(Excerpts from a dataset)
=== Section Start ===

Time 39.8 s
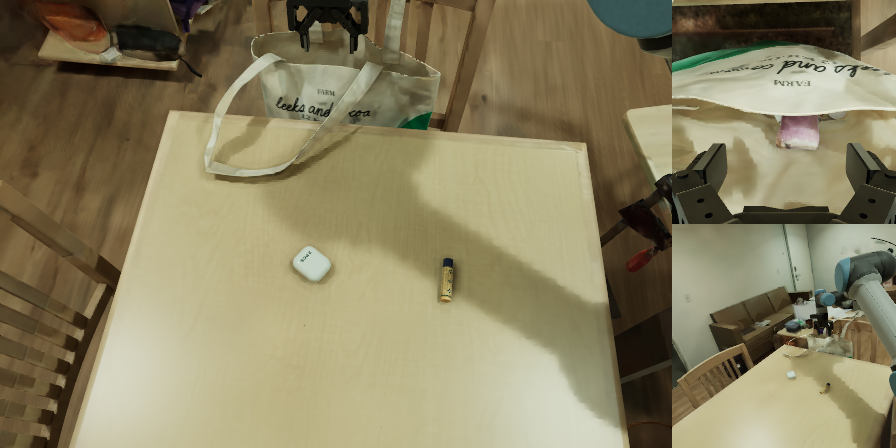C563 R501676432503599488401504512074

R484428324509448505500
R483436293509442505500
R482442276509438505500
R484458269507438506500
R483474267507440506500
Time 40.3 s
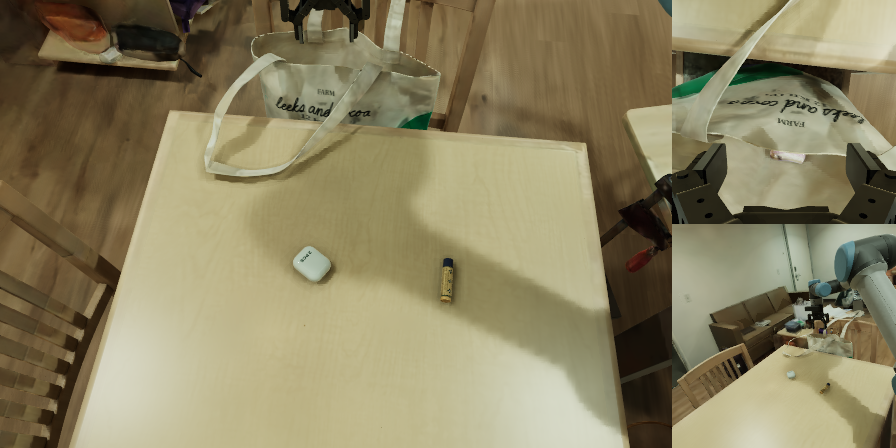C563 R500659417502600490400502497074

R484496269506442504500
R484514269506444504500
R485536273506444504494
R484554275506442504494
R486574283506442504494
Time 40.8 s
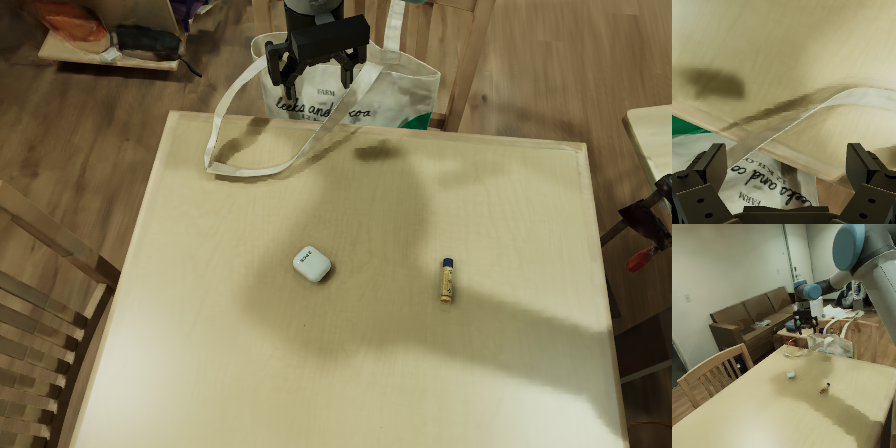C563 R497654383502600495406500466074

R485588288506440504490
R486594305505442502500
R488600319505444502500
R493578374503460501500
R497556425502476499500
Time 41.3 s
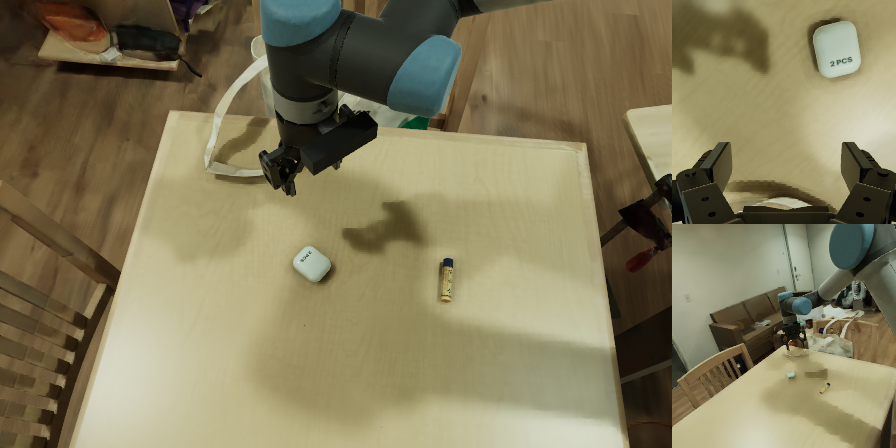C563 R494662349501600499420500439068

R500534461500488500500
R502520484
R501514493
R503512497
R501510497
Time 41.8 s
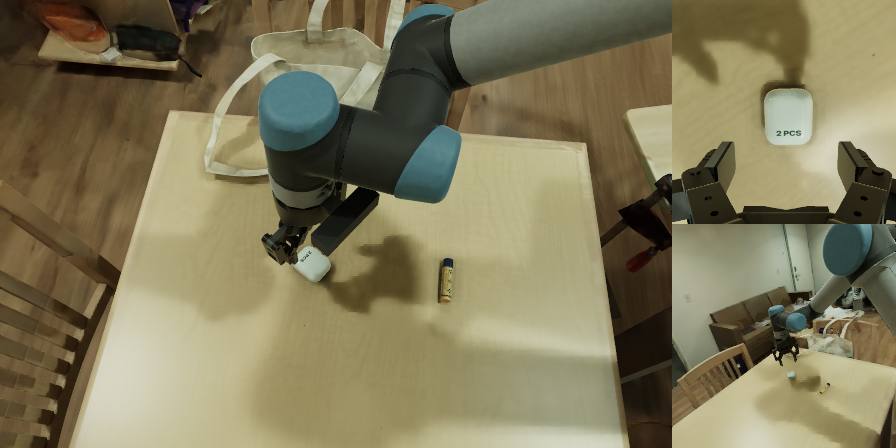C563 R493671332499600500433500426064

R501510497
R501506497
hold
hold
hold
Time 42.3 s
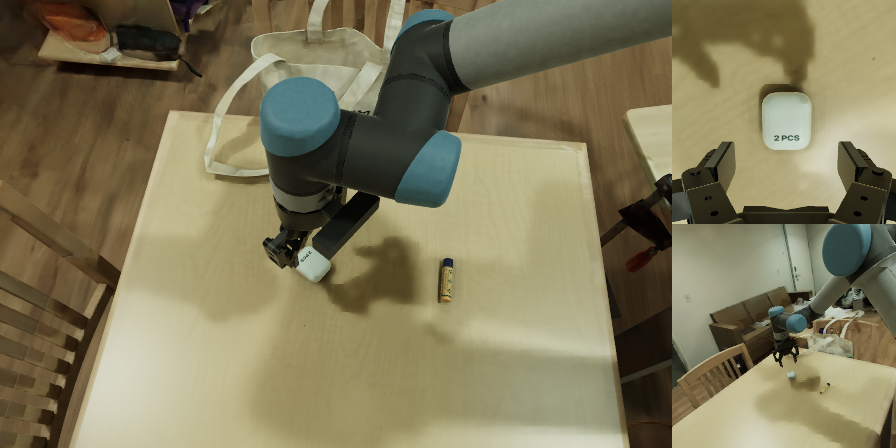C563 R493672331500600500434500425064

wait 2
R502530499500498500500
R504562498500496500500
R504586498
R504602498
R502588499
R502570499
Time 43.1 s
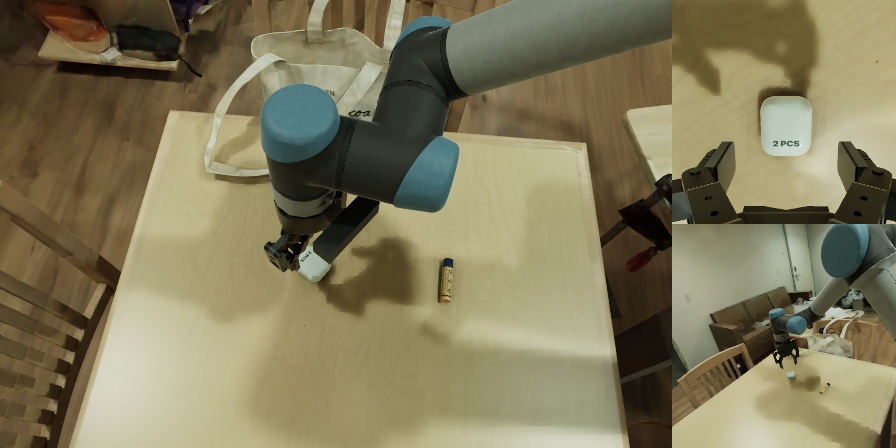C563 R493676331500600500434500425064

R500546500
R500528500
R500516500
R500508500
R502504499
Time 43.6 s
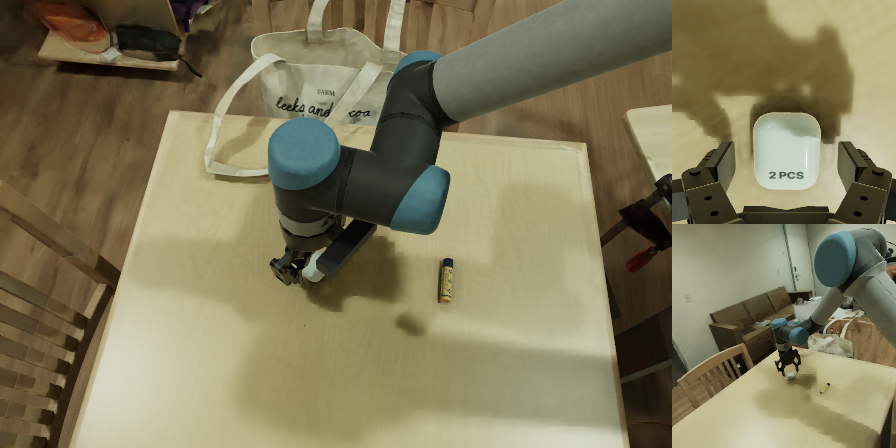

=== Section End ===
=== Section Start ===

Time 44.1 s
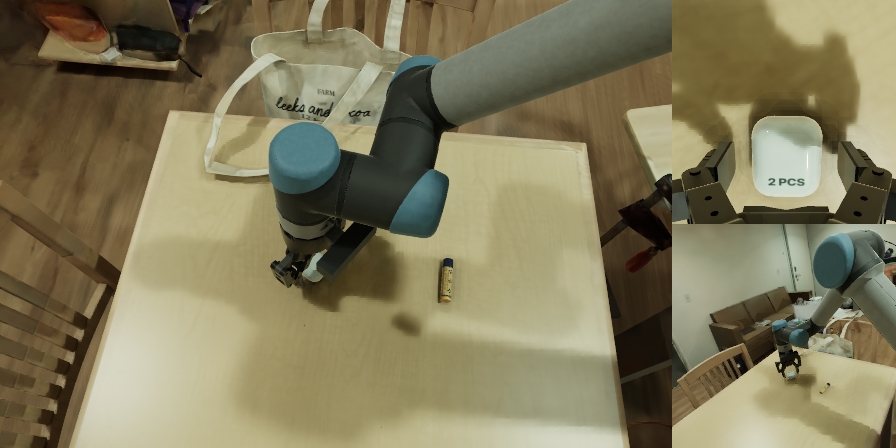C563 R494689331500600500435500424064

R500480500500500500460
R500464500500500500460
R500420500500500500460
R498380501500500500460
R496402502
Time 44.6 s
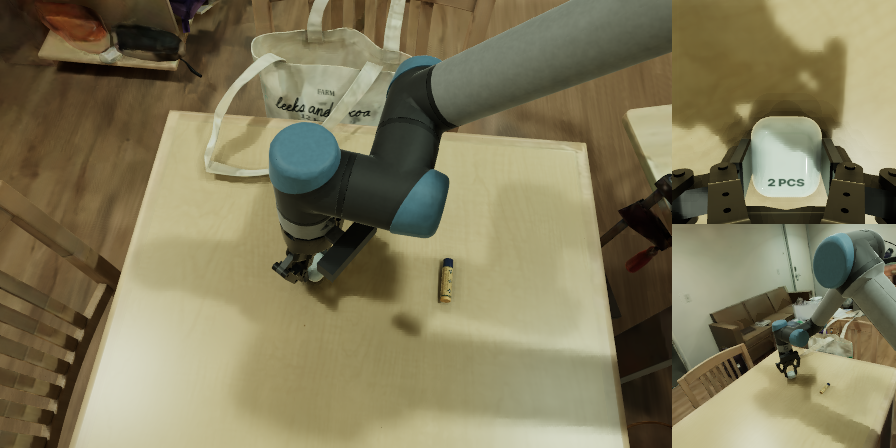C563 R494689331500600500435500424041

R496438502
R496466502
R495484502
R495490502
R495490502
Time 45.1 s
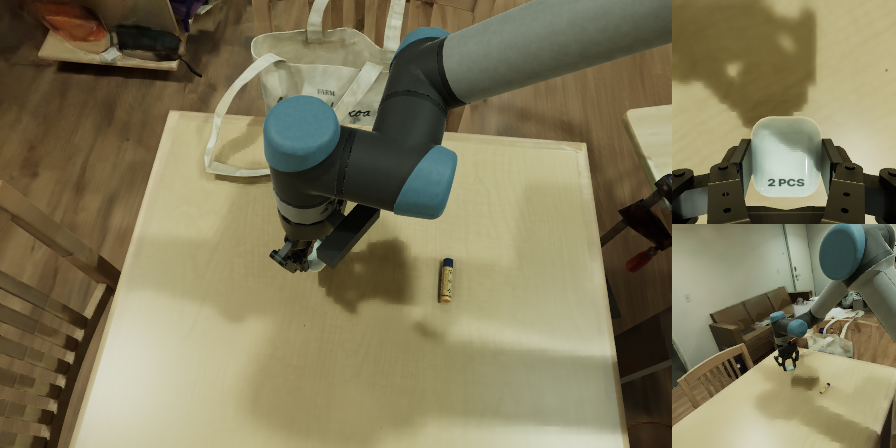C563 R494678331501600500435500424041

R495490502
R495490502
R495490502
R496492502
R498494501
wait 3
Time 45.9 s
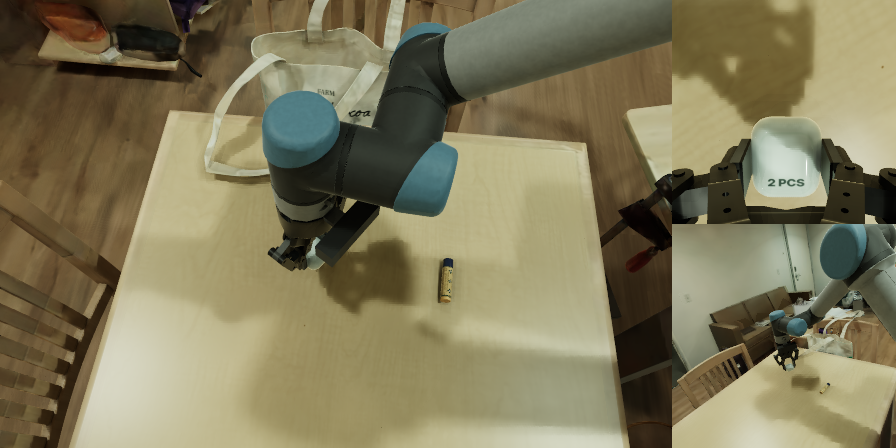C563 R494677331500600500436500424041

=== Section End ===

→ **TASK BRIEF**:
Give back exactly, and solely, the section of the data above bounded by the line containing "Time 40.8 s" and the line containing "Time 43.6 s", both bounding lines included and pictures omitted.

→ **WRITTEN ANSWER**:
Time 40.8 s
C563 R497654383502600495406500466074

R485588288506440504490
R486594305505442502500
R488600319505444502500
R493578374503460501500
R497556425502476499500
Time 41.3 s
C563 R494662349501600499420500439068

R500534461500488500500
R502520484
R501514493
R503512497
R501510497
Time 41.8 s
C563 R493671332499600500433500426064

R501510497
R501506497
hold
hold
hold
Time 42.3 s
C563 R493672331500600500434500425064

wait 2
R502530499500498500500
R504562498500496500500
R504586498
R504602498
R502588499
R502570499
Time 43.1 s
C563 R493676331500600500434500425064

R500546500
R500528500
R500516500
R500508500
R502504499
Time 43.6 s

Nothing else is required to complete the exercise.